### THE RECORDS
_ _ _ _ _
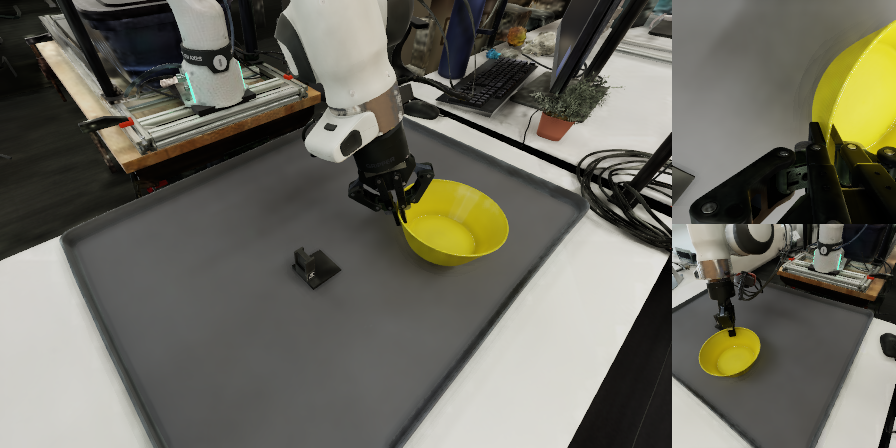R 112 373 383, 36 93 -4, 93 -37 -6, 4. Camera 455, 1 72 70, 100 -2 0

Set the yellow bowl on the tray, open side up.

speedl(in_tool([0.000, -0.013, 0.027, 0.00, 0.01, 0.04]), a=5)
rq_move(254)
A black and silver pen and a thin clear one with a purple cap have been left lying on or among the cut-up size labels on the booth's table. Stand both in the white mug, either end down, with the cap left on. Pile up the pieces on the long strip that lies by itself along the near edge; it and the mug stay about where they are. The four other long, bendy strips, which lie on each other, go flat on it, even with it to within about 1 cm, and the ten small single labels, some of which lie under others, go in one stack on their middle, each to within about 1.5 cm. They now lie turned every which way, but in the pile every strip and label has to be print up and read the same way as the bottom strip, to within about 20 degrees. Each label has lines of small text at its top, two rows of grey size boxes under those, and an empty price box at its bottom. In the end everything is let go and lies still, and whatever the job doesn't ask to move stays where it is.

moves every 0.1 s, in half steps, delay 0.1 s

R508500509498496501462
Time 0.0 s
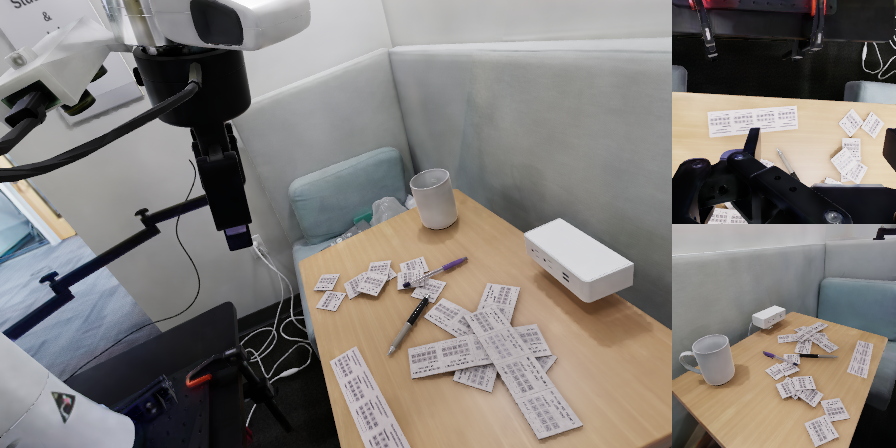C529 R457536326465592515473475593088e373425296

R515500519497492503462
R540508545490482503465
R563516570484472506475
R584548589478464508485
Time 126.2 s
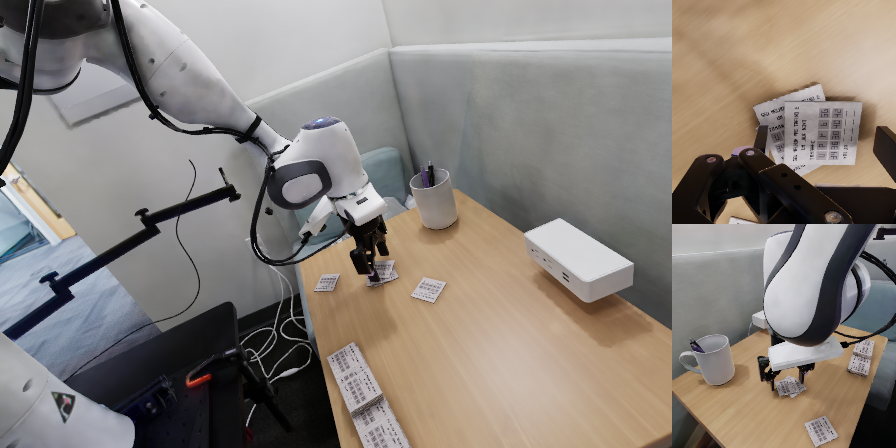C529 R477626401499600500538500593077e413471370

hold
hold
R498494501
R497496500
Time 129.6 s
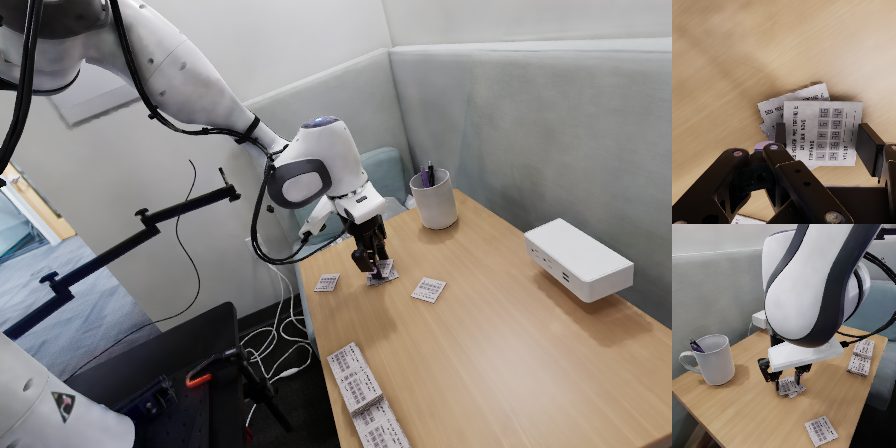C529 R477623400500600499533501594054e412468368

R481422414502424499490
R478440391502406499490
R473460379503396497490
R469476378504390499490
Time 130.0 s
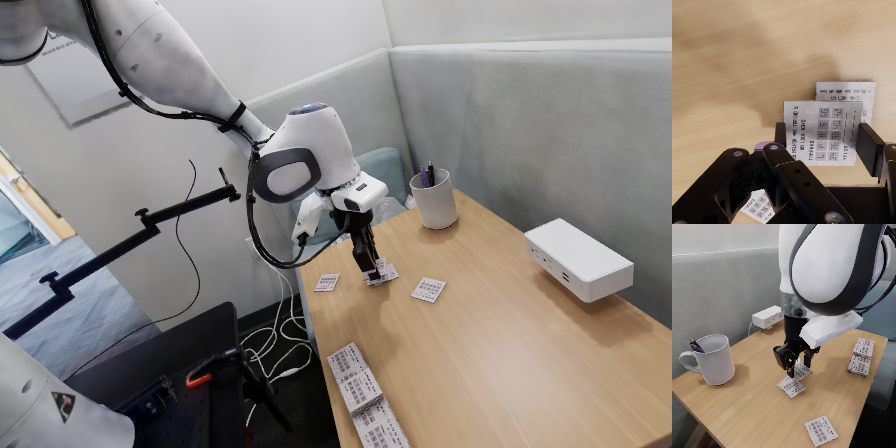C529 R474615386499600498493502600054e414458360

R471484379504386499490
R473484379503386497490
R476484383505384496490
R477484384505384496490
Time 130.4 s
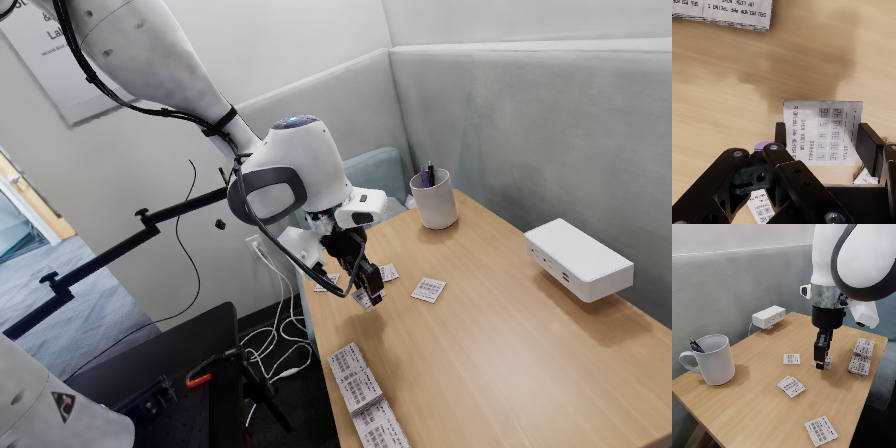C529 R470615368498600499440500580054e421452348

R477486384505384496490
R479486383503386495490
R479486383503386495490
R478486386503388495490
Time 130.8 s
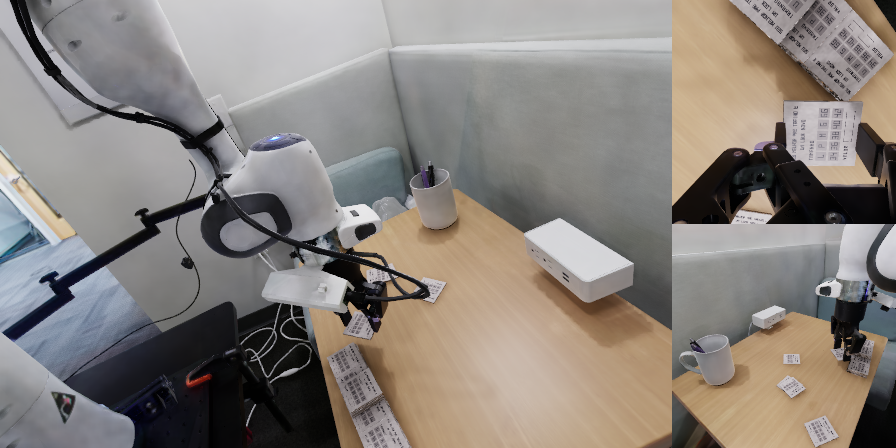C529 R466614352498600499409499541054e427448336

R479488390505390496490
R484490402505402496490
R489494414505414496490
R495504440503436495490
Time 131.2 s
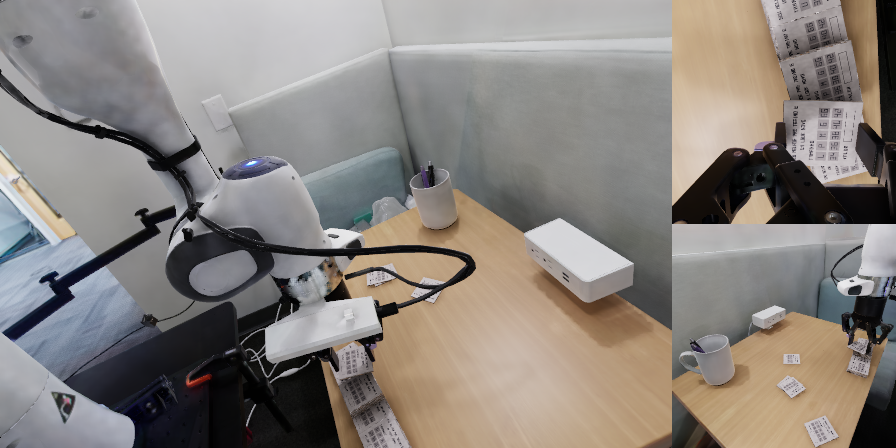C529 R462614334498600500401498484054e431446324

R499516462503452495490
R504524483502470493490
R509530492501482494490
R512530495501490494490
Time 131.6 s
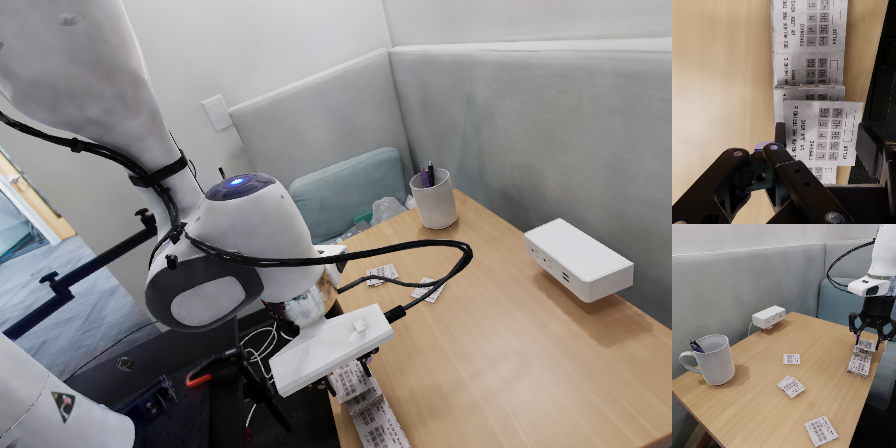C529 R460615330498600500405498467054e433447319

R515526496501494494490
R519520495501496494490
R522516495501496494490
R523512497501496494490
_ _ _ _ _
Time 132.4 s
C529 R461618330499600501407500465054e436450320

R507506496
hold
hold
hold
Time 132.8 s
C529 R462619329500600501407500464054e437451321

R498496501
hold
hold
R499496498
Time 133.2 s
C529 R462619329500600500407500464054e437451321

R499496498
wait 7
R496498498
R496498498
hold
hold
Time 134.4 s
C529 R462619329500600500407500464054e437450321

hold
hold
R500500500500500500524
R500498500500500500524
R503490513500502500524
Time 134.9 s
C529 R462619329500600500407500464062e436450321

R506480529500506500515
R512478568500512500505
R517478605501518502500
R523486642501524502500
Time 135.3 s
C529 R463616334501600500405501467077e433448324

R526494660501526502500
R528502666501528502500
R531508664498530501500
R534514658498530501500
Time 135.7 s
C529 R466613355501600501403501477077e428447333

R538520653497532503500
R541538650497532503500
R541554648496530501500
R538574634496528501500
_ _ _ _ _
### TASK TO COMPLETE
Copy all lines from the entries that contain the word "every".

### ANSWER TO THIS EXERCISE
A black and silver pen and a thin clear one with a purple cap have been left lying on or among the cut-up size labels on the booth's table. Stand both in the white mug, either end down, with the cap left on. Pile up the pieces on the long strip that lies by itself along the near edge; it and the mug stay about where they are. The four other long, bendy strips, which lie on each other, go flat on it, even with it to within about 1 cm, and the ten small single labels, some of which lie under others, go in one stack on their middle, each to within about 1.5 cm. They now lie turned every which way, but in the pile every strip and label has to be print up and read the same way as the bottom strip, to within about 20 degrees. Each label has lines of small text at its top, two rows of grey size boxes under those, and an empty price box at its bottom. In the end everything is let go and lies still, and whatever the job doesn't ask to move stays where it is.
moves every 0.1 s, in half steps, delay 0.1 s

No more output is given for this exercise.